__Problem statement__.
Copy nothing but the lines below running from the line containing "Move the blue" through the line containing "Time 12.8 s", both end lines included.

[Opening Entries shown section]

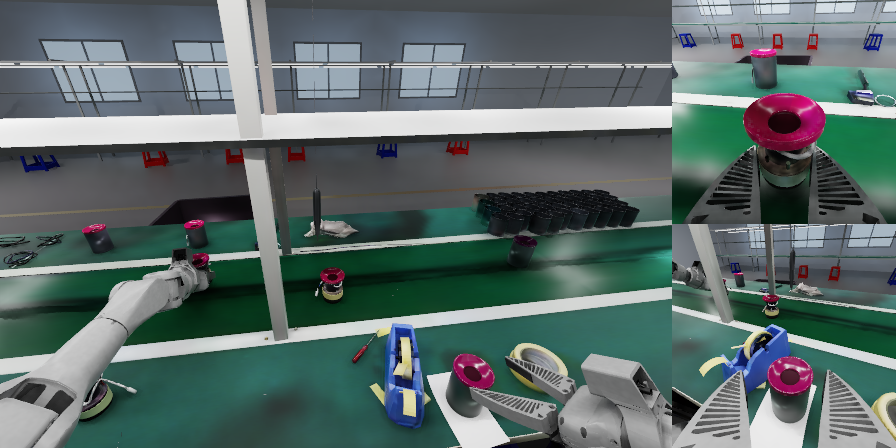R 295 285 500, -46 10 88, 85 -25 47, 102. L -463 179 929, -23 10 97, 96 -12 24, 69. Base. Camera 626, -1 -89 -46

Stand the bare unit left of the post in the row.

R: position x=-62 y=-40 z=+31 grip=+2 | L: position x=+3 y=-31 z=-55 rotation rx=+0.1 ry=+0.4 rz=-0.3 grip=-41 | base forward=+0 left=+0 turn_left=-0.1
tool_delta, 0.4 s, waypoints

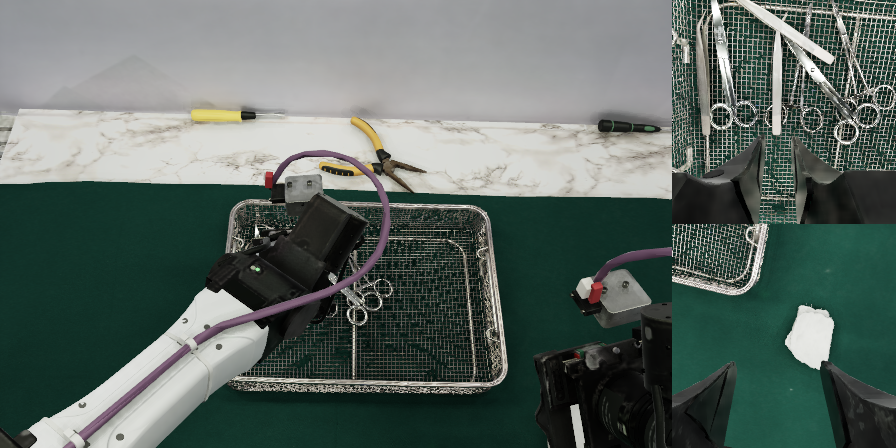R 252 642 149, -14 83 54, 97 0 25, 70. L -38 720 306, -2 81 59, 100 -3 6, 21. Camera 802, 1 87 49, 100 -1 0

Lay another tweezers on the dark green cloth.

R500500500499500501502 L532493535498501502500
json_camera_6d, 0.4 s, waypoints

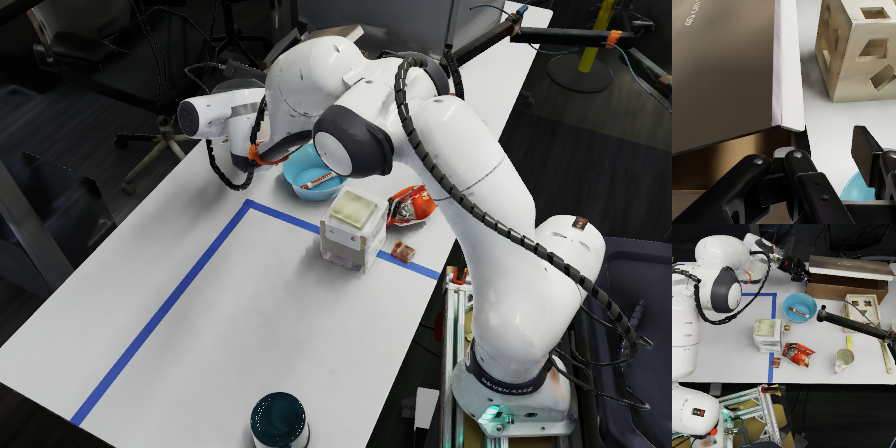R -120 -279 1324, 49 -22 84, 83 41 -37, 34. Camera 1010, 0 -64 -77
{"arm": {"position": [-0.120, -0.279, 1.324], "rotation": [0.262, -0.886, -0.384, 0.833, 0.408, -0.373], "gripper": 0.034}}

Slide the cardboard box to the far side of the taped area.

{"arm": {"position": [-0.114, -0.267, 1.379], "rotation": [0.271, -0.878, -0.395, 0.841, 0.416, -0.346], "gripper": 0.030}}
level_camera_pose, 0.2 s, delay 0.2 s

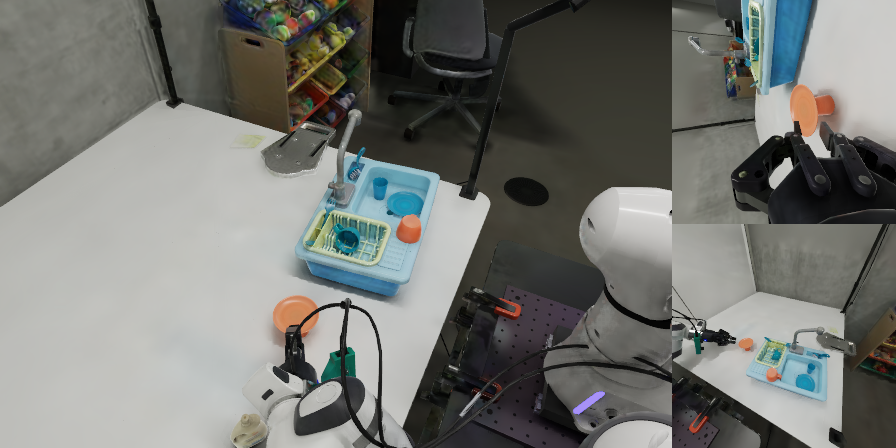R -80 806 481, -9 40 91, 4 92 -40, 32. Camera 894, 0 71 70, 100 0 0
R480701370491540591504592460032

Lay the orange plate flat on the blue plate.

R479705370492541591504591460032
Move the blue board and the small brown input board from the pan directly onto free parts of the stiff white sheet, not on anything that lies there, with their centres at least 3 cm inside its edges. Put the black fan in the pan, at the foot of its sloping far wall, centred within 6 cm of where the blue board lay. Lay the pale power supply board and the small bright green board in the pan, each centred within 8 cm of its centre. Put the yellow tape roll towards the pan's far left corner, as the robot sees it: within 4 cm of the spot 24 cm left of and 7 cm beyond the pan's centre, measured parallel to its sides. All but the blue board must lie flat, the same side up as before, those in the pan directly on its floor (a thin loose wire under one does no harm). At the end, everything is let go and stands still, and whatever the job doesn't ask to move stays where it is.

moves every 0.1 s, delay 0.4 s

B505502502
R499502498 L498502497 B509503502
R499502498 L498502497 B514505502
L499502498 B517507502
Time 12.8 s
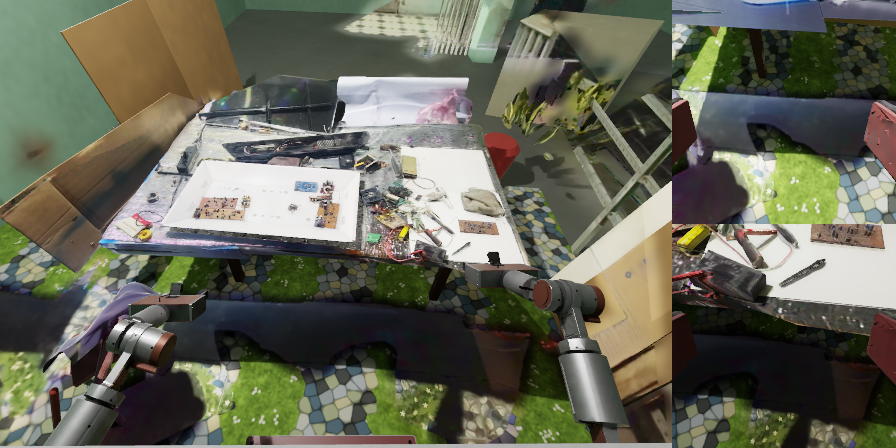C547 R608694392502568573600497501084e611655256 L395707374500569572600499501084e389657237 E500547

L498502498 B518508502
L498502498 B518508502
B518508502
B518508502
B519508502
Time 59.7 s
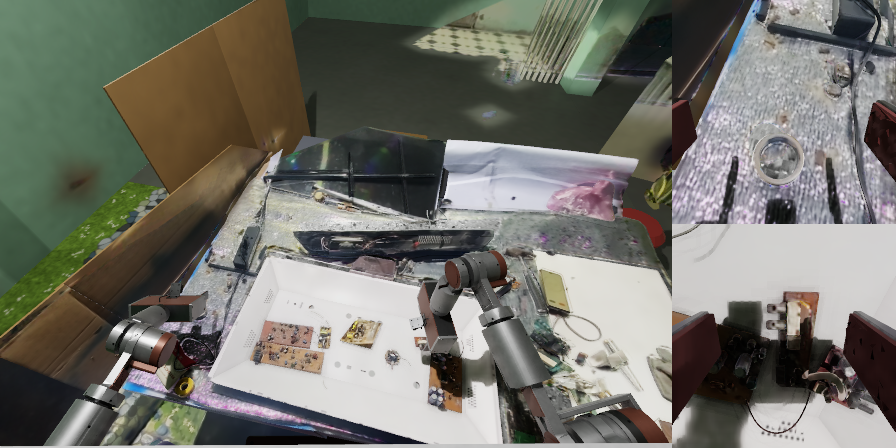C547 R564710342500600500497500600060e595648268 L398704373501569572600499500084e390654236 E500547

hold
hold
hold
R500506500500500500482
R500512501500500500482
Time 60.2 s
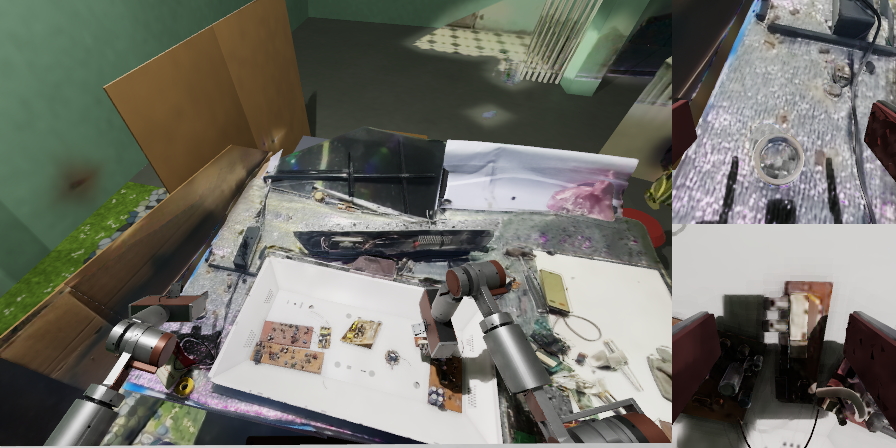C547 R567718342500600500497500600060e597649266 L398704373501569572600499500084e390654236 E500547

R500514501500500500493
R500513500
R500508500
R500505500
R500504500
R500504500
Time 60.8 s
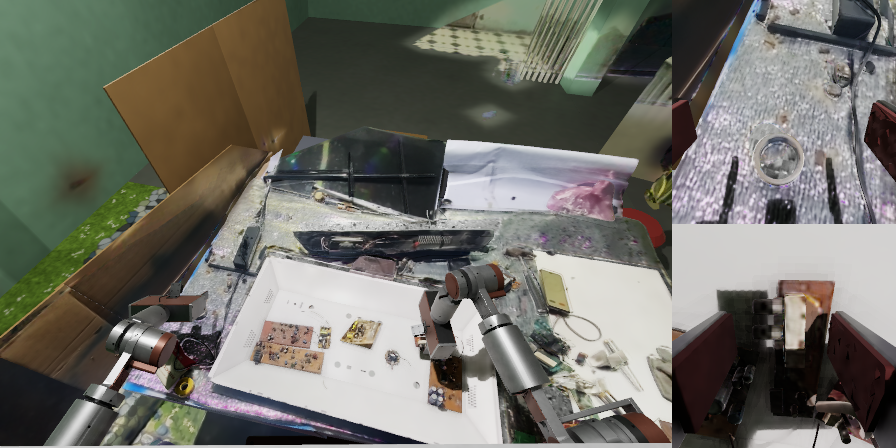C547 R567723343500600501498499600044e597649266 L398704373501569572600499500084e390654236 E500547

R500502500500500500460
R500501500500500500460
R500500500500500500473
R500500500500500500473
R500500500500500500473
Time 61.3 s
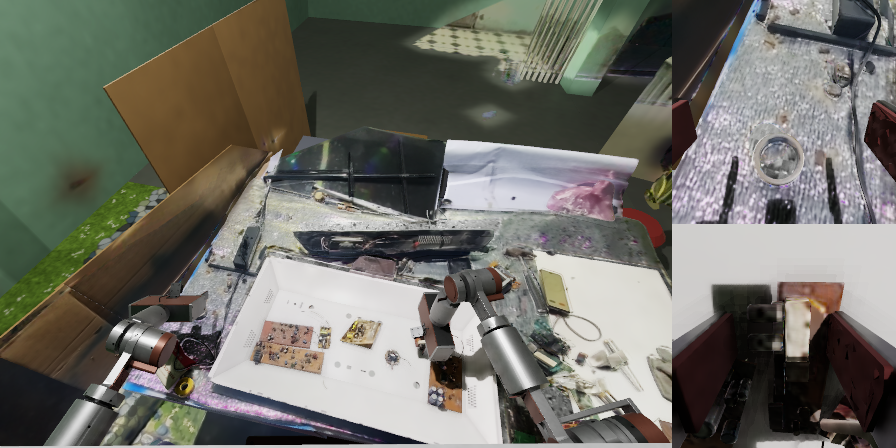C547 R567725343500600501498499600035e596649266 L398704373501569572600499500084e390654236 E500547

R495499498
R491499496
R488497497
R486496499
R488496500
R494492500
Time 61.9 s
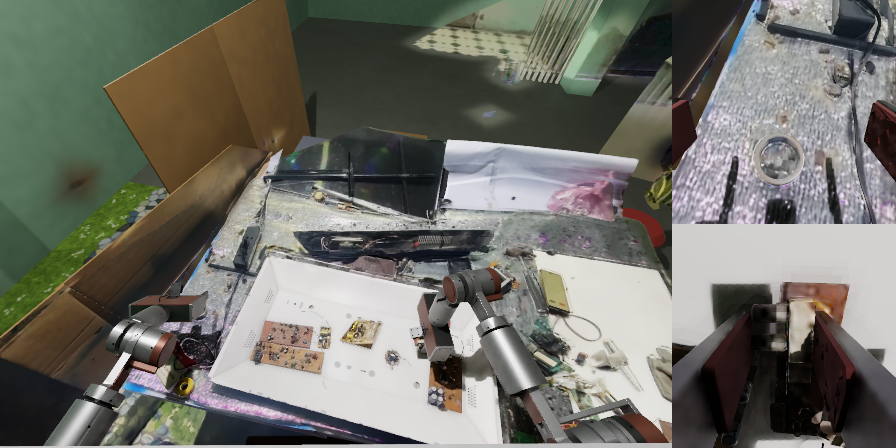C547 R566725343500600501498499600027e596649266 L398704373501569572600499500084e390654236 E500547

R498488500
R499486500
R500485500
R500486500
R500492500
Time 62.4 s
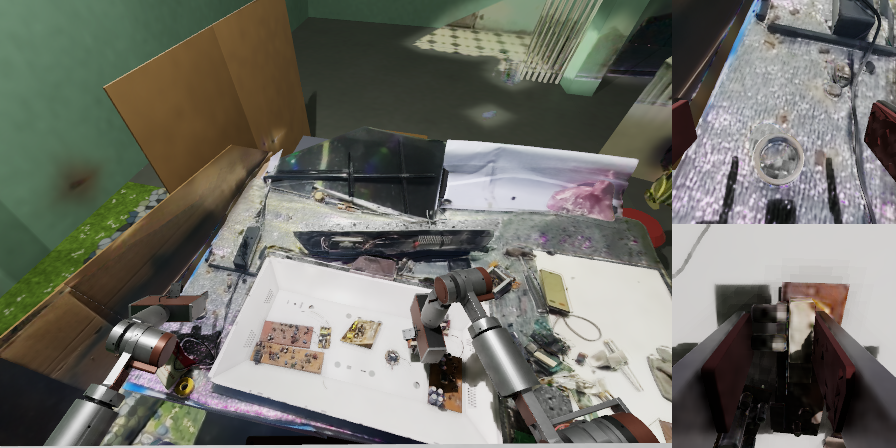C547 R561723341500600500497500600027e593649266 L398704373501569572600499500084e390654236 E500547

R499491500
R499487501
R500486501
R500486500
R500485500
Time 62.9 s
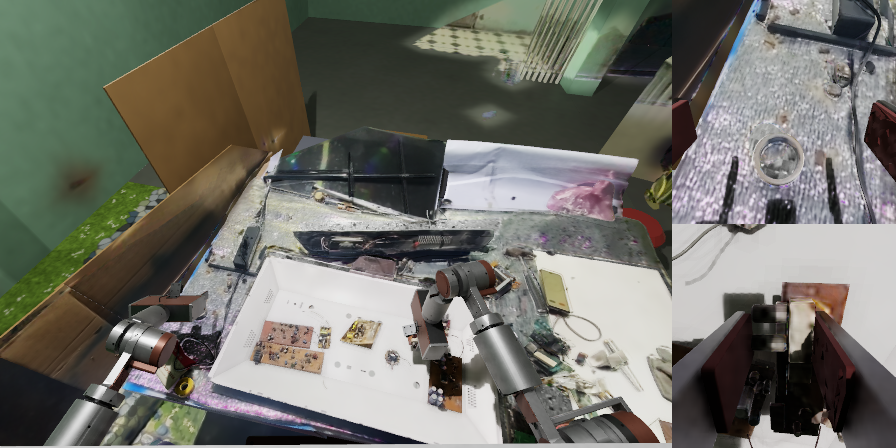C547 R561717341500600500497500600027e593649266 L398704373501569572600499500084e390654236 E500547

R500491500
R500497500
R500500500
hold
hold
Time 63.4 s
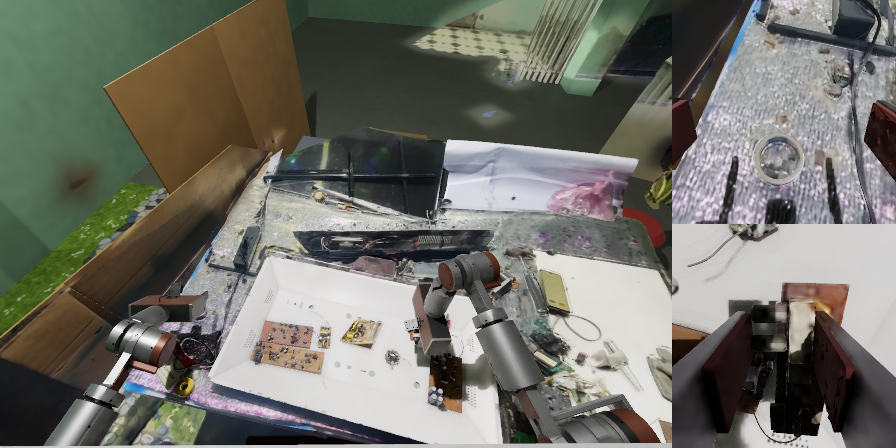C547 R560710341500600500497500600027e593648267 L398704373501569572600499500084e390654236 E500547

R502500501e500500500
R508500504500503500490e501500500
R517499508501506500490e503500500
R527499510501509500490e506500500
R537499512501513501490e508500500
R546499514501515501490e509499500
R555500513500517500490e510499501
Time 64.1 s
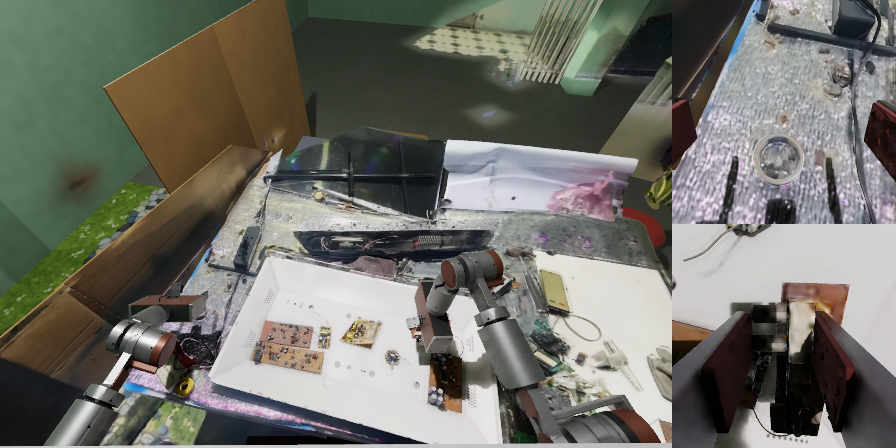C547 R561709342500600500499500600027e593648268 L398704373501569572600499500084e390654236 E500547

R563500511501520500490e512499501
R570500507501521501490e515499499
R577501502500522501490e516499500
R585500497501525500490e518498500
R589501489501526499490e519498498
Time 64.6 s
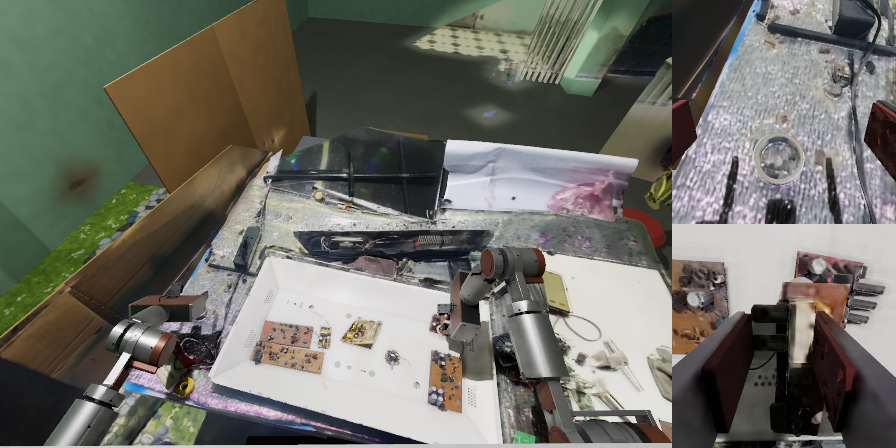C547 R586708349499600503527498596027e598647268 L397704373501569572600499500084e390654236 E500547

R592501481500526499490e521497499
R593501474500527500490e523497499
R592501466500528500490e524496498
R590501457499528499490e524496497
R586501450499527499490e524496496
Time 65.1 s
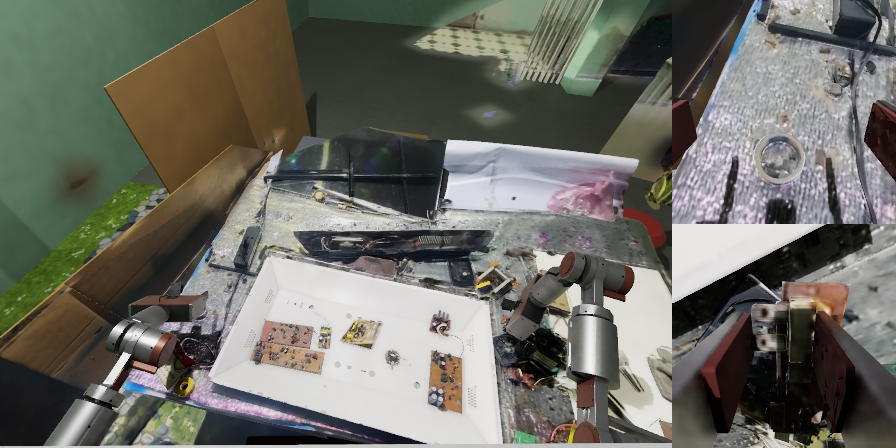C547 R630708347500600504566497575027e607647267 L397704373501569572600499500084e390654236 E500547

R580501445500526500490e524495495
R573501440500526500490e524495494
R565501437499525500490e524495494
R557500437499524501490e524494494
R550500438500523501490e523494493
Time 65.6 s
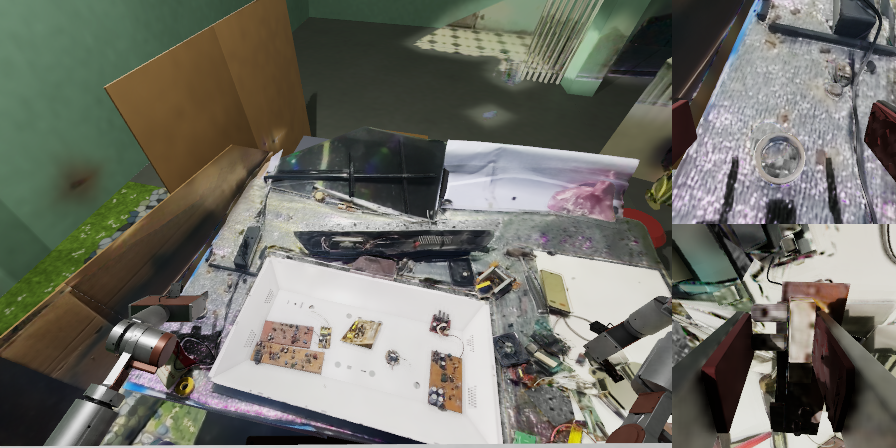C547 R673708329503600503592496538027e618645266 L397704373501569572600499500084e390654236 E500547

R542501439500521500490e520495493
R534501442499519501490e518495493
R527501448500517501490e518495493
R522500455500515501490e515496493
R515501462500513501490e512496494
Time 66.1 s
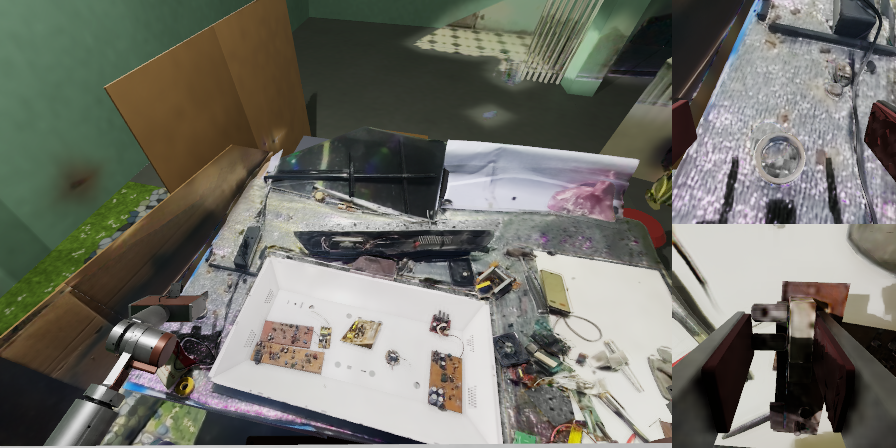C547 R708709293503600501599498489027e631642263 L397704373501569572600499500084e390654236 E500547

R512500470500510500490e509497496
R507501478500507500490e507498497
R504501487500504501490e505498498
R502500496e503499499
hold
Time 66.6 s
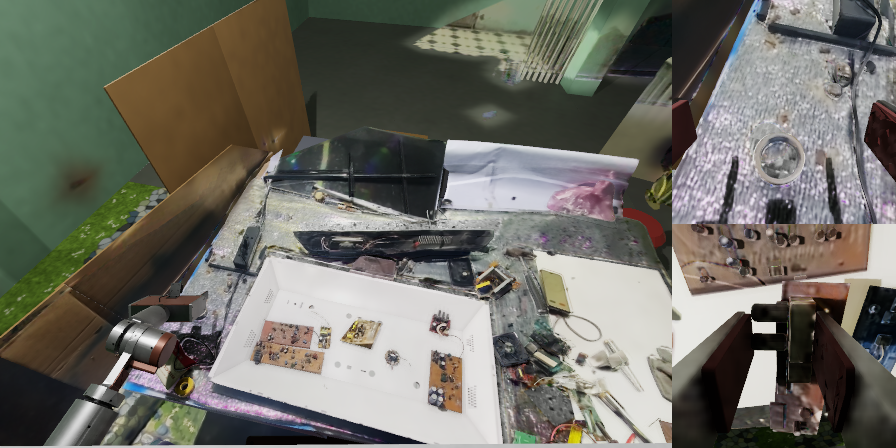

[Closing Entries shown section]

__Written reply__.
Move the blue board and the small brown input board from the pan directly onto free parts of the stiff white sheet, not on anything that lies there, with their centres at least 3 cm inside its edges. Put the black fan in the pan, at the foot of its sloping far wall, centred within 6 cm of where the blue board lay. Lay the pale power supply board and the small bright green board in the pan, each centred within 8 cm of its centre. Put the yellow tape roll towards the pan's far left corner, as the robot sees it: within 4 cm of the spot 24 cm left of and 7 cm beyond the pan's centre, measured parallel to its sides. All but the blue board must lie flat, the same side up as before, those in the pan directly on its floor (a thin loose wire under one does no harm). At the end, everything is let go and stands still, and whatever the job doesn't ask to move stays where it is.

moves every 0.1 s, delay 0.4 s

B505502502
R499502498 L498502497 B509503502
R499502498 L498502497 B514505502
L499502498 B517507502
Time 12.8 s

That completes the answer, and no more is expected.